Product (and other methods) could divide+conquer

[ChrisJefferson]

At the moment, product is defined in the "obvious way", repeatedly multiplying along the list. This can be very slow in some cases, for example:

gap> f := FreeGroup(1);
gap> l := ListWithIdenticalEntries(100000, f.1);;
gap> Product(l);;
gap> time;
3465

If we use a divide-and-conquer technique, using the fact * is commutative, performance is much improved. Here is a simple implementation.

prod := function(l)
    local r, ret;
    r := l;
    while Length(r) > 8 do
        ret := List([1..Int(Length(r)/2)],
                             x -> r[x*2-1] * r[x*2]);
      if Length(r) mod 2 = 1 then
            Add(ret, r[Length(r)]);
        fi;
        r := ret;
    od;
    return Product(r);
end;

gap> prod(l);;
gap> time;
113

My main thought is, is it reasonable, and possible, to add this behaviour to Product? I'm tempted to try adding it and see what breaks. Does anyone have any good examples of non-associative products?

[stevelinton]

If we use a divide-and-conquer technique, using the fact * is commutative, performance is much improved.
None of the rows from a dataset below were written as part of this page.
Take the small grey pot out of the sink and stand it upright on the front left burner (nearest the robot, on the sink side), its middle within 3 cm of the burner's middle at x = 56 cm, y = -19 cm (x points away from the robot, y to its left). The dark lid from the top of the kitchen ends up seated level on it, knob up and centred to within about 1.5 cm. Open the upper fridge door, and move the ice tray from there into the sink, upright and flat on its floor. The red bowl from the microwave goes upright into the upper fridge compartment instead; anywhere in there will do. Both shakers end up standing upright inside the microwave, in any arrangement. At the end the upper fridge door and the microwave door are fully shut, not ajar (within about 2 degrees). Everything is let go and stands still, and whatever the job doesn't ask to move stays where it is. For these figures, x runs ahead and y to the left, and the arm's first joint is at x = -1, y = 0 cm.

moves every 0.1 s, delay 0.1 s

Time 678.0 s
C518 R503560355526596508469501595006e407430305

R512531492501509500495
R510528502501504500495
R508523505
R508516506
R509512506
I think you mean associative here. As you use it later. The obvious examples of non-associativity and Lie algebra elements, and more generally elements of algebras given by structure constant tables, but there are plenty of other things in packages. The question I guess is whether people would use Product for such objects expecting the result to be the left-normed product. A more difficult example is floats, which are non-associative if you care about rounding errors.
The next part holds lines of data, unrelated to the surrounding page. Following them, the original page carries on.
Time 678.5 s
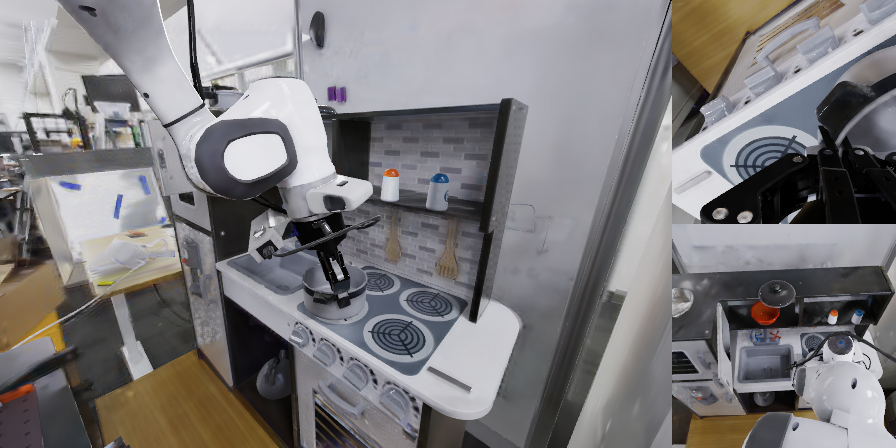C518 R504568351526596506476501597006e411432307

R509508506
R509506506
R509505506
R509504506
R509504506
The documentation of Product does not specify the order of operations, so one could argue that the divide-and-conquer implementation is just as correct as the current implementation. What do people feel about this? We could just clarify in the documentation that order of multiplication is not defined, and pehaps add LeftNormedProduct for which it is defined.
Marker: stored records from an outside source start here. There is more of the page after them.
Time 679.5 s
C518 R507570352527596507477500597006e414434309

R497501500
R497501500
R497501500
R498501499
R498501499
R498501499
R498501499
The simple and logical thing to do is to install the divide-and-conquer method for IsAssociativeElementCollection. Unfortunately this would run afoul of the special short-cut for plain lists which exists precisely to avoid having to check the type of every element of the list before starting. At the cost of making an ugly piece of code uglier, one could check for lists that know they are homogeneous in which case IsAssociativeElementCollection is quick to check. Perhaps more appealing would be to just check for lists of internal cyclotomics (T_PLIST_CYC) which would capture the case above. For lists of permutations or matrices over finite fields, for instance, divide-and-conquer doesn't gain anything anyway.

[frankluebeck]

On Mon, Mar 21, 2016 at 04:05:32AM -0700, Steve Linton wrote:

The documentation of Product does not specify the order of operations, so one could argue that the divide-and-conquer implementation is just as correct as the current implementation. What do people feel about this? We could just clarify in the documentation that order of multiplication is not defined, and pehaps add LeftNormedProduct for which it is defined.

I don't think that someone would use Product in a situation where the order of multiplication is important.

Therefore, I would just change the code (lib/coll.gi (from line 1252)) to the divide-and-conquer version and maybe make the documentation of Product slightly more precise: Change "returns the product of the elements of" to "returns the associative product of the elements of".

By the way, for another variant of the code see PageSource(Factorial); which also got a significant speedup when I changed it to use divide-and-conquer.

[hungaborhorvath]

For lists of permutations or matrices over finite fields, for instance, divide-and-conquer doesn't gain anything anyway.

What exactly does make the difference? Either way, there will be (n-1) multiplications for the n long list. However, with the way @ChrisJefferson proposes the depth would become logn, which could make a big difference for hpc-gap.

I have to admit, I do not entirely understand where the speed gain is from in the particular example. Nevertheless, I am all for implementing the new method. I probably would even go that far as to say that Product should be associative from now on, and maybe introduce a NonAssociativeProduct, or something similar?

[ChrisJefferson]

@hungaborhorvath : The gain comes from the size of the intermediate objects.

Multiplying n elements of the free group together produces a string of length n, so it is a good idea to try to avoid producing those. Multiplying n elements over m points together produces another permutation on m points, so there would be no advantage (it would probably be slightly slower, from book-keeping, but mostly be the same speed I suspect. I should try it!)

[hungaborhorvath]

@ChrisJefferson Ah, yes, with simple multiplication, the sum of the sizes is O(n^2), while with the other method only O(nlogn).

Anyway, I think that for parallel multiplication this should have significant speed boost for arbitrary associative products, not only for these special situations, so I am strongly for it.

[frankluebeck]

At least for lists of integers (or rationals, or ...) the gain comes from more efficient single multiplications (try to always multiply numbers of roughly the same size). For the example above in a free group it is less obvious and must depend on the implementation of the arithmetic of associative words.

Of course, if all single multiplications have about the same cost, then the proposed change just introduces overhead. E.g.,

gap> l := [1..10000000]*Z(3);;
gap> Product(l);; time;
344
gap> prod(l);; time;
1556
gap> prd(l);; time;
400

where prod is the function from the first post and prd is the following function, copied from the code of Factorial:

prd := function(l)    
  local pr;    
  pr := function(l, i, j)
    local bound, len, res, l2, k;
    bound := 30;
    len := j+1-i;
    if len < bound then
      res := 1;
      for k in [i..j] do
        res := res*l[k];
      od;
      return res;
    fi;     
    l2 := QuoInt(len,2);
    return pr(l,i,i+l2)*pr(l,i+l2+1,j);
  end;
  return pr(l, 1, Length(l));
end;

[hulpke]

I think this is a prototypical example for method selection. For some objects, for which multiplication `builds up'', a divide-and-conquer approach is faster. For others it just causes overhead. Thus the solution is to keep the generic method but have an extra have a method forProductunder the filters (e.g.) IsAssocWordCollection(free group elements) orIsElementOfFpGroupCollection` (fp group elements).

[stevelinton]

The only problem with method selection is plain lists with mutable entries. These cannot remember their type, so the whole list has to be traversed every time you call a method on it. Product and a few other functions have a specific short-cut to make sure this doesn't happen, and this code would naturally live in the short-cut.

[ChrisJefferson]

I think I might add this as a new method, and then users who want can use it.